Authors Slostad, JA1, Higgins, AS1, Dempsey TM2, Dunn WF2 1Department of Internal Medicine, 2Department of Pulmonary and Critical Care Medicine Mayo Clinic, Rochester, Minnesota, USA
Case
A 65-year-old non-smoking female presented to the emergency
department with one week of dyspnea, pleuritic chest pain, and dry
cough.
On exam, she was afebrile, hemodynamically stable with blood pressure
150/77, oxygen saturation of 92% on room air, and respiratory rate of
22. She had shallow work of breathing with right-sided absent breath
sounds in the mid and lower lung base. She had several white
dome-shaped papules scattered over her forehead and face. Cardiac,
neurologic, and abdominal exams were unremarkable. Family history was
significant for a brother with tension pneumothorax requiring
pleurectomy. Chest x-ray was obtained (Figure 1).

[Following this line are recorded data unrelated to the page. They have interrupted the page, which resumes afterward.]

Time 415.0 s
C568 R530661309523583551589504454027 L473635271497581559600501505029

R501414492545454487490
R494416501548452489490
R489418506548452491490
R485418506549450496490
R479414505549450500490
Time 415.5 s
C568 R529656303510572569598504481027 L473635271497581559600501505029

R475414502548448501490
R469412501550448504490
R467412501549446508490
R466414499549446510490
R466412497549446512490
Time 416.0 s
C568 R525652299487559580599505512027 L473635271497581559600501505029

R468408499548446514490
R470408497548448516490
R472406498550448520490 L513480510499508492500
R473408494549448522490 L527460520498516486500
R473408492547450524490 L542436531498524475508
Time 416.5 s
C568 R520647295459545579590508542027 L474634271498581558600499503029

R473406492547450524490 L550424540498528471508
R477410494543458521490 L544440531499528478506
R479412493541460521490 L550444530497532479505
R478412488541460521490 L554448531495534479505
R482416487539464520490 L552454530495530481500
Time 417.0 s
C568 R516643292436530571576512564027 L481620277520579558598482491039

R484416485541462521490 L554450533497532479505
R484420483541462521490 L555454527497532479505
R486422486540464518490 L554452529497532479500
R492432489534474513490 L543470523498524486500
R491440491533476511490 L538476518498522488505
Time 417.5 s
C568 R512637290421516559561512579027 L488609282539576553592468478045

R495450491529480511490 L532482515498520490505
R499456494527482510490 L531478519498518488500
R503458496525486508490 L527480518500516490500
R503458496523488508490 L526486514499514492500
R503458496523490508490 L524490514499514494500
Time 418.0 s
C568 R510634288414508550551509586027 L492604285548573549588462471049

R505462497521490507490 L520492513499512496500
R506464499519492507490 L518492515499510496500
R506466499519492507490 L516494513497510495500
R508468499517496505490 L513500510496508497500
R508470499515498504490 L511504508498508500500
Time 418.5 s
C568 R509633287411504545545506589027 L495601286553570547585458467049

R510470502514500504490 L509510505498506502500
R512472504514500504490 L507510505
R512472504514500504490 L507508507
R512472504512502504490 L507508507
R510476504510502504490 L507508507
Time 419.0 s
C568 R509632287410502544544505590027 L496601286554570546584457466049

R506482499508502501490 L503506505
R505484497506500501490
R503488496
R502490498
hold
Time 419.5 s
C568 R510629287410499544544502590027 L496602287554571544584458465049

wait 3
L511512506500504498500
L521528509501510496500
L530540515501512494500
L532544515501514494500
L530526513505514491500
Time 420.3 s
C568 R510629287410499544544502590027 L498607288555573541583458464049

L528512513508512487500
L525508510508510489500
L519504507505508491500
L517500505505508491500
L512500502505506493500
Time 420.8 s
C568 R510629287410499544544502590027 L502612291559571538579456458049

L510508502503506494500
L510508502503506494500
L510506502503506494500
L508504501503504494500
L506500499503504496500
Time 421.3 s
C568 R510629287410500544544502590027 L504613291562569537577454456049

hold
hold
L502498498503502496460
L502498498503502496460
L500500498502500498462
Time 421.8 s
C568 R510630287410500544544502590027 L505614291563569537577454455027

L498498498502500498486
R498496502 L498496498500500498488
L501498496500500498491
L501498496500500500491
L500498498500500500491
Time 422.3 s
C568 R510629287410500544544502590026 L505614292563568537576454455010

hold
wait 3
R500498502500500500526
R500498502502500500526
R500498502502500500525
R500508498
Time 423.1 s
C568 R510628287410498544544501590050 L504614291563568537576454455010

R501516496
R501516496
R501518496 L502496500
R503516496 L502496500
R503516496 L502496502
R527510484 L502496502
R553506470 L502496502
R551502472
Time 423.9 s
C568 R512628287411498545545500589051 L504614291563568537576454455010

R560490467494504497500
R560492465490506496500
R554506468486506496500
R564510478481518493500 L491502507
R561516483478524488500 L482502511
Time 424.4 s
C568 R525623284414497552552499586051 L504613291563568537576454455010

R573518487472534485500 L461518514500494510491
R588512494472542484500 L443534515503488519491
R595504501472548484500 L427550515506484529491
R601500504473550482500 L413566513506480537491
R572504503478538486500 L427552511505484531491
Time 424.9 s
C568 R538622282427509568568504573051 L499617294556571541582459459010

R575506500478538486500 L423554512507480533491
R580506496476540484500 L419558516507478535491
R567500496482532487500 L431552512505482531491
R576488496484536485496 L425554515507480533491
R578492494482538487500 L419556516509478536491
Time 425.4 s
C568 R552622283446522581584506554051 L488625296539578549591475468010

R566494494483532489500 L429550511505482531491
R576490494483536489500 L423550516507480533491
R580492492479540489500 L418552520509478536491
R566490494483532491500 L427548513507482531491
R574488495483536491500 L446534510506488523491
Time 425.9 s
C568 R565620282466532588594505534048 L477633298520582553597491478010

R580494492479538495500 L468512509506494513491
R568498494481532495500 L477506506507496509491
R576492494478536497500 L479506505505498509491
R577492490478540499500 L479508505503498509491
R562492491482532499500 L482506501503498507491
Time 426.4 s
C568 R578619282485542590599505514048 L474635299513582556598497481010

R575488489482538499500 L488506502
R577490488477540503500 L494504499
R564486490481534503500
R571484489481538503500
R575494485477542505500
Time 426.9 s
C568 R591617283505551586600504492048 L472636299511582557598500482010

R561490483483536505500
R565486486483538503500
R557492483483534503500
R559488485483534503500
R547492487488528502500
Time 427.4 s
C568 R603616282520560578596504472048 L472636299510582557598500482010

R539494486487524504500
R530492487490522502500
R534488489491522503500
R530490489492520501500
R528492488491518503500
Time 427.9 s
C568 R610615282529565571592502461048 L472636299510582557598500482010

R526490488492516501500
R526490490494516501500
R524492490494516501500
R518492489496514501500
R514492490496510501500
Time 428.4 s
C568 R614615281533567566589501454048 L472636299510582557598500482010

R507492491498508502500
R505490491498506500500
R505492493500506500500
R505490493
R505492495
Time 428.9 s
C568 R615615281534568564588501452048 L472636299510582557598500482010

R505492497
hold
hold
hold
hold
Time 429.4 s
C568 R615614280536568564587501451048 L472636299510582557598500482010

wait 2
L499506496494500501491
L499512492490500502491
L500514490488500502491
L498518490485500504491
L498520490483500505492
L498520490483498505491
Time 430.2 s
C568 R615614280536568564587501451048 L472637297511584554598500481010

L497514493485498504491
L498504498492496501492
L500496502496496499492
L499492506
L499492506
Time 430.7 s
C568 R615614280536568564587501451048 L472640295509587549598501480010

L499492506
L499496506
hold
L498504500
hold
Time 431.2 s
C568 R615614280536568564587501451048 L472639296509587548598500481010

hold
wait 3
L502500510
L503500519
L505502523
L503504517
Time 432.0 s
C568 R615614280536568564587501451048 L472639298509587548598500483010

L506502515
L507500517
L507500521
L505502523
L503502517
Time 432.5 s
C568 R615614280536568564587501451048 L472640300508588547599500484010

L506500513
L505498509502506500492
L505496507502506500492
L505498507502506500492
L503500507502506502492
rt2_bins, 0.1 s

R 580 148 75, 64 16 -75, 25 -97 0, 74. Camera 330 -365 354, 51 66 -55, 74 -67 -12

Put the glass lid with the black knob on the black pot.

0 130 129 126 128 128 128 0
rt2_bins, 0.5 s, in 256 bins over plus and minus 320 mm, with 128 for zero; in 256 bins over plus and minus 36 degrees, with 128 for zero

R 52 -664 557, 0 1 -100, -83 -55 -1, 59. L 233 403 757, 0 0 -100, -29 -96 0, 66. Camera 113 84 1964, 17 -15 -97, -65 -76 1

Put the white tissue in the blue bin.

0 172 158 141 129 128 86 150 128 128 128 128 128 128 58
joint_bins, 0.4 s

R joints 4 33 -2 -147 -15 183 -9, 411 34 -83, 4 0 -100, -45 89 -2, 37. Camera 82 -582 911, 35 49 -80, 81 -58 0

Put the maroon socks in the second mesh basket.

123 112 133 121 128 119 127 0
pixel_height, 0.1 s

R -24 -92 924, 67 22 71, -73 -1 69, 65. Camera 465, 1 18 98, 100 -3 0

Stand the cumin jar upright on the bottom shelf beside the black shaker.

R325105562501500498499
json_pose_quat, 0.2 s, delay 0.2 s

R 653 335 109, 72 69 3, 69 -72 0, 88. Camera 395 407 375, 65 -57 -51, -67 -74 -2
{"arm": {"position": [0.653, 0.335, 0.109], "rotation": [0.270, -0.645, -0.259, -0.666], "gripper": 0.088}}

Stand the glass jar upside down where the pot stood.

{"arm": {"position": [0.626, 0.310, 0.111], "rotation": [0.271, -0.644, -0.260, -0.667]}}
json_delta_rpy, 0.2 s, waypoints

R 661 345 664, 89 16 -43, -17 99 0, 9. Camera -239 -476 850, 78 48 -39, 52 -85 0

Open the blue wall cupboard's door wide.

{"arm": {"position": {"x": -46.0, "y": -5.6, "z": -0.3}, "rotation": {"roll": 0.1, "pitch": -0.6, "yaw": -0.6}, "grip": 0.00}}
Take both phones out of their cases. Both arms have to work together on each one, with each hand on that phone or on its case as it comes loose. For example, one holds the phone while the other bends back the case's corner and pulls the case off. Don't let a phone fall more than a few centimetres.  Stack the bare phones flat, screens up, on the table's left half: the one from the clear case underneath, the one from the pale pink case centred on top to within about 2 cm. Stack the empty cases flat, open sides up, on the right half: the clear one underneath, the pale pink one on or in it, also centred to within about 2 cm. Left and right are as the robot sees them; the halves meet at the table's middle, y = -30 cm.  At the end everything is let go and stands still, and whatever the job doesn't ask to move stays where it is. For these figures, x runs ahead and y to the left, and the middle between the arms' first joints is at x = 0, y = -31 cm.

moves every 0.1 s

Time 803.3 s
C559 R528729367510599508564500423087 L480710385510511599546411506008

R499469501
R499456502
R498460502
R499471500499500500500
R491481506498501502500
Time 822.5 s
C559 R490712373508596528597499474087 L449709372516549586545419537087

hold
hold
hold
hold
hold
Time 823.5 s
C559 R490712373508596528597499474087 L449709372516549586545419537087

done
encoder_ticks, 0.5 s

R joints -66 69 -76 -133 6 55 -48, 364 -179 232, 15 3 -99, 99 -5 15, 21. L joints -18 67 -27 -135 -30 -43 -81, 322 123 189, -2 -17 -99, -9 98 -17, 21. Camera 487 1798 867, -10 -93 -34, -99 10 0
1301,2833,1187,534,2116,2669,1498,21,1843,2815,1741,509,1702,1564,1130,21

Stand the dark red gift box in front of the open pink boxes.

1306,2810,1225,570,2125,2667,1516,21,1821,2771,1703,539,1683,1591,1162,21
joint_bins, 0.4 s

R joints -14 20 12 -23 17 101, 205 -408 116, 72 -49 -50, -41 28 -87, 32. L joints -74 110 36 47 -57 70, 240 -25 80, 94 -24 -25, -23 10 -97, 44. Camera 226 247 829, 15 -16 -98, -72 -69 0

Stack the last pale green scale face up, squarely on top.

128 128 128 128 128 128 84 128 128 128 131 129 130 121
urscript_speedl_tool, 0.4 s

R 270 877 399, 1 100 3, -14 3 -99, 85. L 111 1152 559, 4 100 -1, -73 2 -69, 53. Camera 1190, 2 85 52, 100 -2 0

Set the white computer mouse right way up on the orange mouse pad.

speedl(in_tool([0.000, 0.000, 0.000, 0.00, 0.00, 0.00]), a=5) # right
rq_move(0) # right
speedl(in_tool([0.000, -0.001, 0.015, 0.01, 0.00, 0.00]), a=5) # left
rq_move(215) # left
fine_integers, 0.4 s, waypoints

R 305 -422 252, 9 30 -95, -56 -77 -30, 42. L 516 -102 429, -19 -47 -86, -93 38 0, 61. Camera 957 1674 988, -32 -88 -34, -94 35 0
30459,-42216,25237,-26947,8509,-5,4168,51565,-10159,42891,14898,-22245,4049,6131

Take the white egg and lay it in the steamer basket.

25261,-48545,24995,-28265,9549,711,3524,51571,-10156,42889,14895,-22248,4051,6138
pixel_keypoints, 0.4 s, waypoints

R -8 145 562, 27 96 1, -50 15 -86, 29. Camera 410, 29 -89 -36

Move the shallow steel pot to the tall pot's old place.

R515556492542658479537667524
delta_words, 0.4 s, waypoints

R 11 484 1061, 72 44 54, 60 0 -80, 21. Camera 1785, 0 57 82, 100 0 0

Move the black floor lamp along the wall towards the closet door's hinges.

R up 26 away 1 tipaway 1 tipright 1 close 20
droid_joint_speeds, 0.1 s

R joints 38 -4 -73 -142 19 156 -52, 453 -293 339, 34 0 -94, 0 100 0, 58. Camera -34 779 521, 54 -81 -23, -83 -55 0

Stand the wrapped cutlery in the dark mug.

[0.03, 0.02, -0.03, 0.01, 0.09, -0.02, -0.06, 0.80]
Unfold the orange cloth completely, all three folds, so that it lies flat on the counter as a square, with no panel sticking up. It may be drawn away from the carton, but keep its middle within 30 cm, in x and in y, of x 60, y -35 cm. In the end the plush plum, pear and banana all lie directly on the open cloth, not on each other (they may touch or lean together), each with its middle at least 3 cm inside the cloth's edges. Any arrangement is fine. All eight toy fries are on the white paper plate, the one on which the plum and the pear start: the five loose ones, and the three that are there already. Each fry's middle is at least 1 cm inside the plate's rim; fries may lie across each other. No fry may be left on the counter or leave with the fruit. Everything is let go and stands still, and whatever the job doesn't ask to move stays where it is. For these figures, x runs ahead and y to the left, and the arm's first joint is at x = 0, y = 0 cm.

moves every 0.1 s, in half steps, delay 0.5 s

Figure 1: Chest x-ray obtained in Emergency Department:
Question
What is the most likely cause of her acute onset of shortness of breath, pleuritic chest pain, and dry cough?
A. Malignant pleural effusion B. Primary pneumothorax C. Secondary pneumothorax with tension physiology D. COPD exacerbation E. Community acquired pneumonia
Answer
Answers: C. Secondary pneumothorax with tension physiology
Discussion
The patient’s clinical presentation of chest pain, dyspnea, dry
cough, and physical exam demonstrating absence of breath sounds, along
with confirmatory imaging, is all most consistent with spontaneous
pneumothorax. Other common physical exam signs seen in pneumothorax
include decreased breath sounds, tactile fremitus and hyper-resonance to
percussion. Her chest x-ray showed loss of right-sided lung markings
with a deep sulcus sign (black arrow, Figure 1B), which is a deep
costophrenic angle ipsilateral to the side of the pneumothorax.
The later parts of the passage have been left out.